Pandora’s Box (which will be shown in a more fully restored version in the Museum’s Weimar show in November 2010) was adapted from two plays by Frank Wedekind, and made the American Louise Brooks briefly into an international star. Pabst had been on the brink of signing the little-known but more-knowing Marlene Dietrich to play Lulu, but opted at the last moment for the younger and more innocent-looking Brooks. (Dietrich would have sweet revenge a year later in landing the part of Lola in Josef von Sternberg’s The Blue Angel and signing a long-term contract with Paramount, the very studio Brooks had ditched for Pabst.) The film is less conventionally Expressionistic and melodramatic and more fluid than Pabst’s earlier work. Where Murnau is a poet and Lang a mythologist, Pabst is mostly concerned with contemporary slants on psychology and sexuality. Taken in this sense, the film was extremely modern and remains so, but the audiences of 1928 were not ready for the film’s boldness and frankness, even in few-holds-barred Weimar Berlin. Interestingly, the film’s production coincided with Erich von Stroheim’s madly unsuccessful attempt to complete a similarly erotic story with Gloria Swanson, Queen Kelly.

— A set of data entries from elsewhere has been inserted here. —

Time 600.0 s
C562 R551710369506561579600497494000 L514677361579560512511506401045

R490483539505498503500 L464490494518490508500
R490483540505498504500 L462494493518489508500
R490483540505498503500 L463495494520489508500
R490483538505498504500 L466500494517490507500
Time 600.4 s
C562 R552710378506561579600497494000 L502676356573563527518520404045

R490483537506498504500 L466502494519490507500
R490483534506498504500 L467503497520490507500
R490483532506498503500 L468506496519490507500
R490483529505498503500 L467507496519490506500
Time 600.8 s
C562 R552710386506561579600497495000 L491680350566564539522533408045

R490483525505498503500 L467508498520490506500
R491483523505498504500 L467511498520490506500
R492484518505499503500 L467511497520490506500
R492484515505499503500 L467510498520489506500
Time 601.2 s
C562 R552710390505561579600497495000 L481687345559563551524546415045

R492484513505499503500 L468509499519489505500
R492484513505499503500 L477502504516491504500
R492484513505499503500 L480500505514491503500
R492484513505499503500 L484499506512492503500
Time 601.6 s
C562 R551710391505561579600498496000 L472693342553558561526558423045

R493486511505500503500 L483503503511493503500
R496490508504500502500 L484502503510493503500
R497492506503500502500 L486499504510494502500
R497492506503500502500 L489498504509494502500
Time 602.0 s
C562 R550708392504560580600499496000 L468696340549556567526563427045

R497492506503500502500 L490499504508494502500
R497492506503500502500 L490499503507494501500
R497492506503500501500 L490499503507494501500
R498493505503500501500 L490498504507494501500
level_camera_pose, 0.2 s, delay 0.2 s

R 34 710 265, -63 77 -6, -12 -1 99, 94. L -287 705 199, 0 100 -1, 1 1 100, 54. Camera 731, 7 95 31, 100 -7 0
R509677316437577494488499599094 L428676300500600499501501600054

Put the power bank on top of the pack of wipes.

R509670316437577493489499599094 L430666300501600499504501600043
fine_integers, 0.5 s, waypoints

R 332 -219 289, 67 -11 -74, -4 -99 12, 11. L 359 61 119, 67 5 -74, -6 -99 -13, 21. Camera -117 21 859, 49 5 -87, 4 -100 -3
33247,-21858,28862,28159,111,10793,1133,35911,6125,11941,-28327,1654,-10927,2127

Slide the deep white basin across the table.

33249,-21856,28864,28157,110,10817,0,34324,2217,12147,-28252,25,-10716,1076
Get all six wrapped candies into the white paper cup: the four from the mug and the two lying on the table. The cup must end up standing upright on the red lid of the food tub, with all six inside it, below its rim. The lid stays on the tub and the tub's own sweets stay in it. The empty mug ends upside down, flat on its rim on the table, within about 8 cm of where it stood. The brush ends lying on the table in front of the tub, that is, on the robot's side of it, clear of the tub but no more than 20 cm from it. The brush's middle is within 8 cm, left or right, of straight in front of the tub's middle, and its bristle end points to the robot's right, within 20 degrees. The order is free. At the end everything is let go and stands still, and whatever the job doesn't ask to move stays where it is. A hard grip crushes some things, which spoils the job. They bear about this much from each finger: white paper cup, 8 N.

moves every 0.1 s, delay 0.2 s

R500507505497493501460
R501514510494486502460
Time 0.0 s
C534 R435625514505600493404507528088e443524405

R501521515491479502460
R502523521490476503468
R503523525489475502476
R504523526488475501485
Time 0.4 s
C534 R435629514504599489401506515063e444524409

In her wonderful and intelligent book Lulu in Hollywood, Brooks praises Pabst for his willingness to confront reality, “his truthful picture of this world of pleasure.” (She was to make one additional picture with him, Das Tagebuch einer Verlorenen [Diary of a Lost Girl]). He seems to have recognized a unique vitality in her, or, as she once said, “It was clever of Pabst to know…that I possessed the tramp essence of Lulu.” The great Jean Renoir wrote that Pabst “knows how, better than anyone else, to direct actors. His characters emerge like his own children, created from fragments of his own heart and mind.” If my friend Russell Merritt is correct in calling Brooks’ Lulu a “narcissistic chameleon,” this may help to explain Pabst’s own chameleon-like qualities.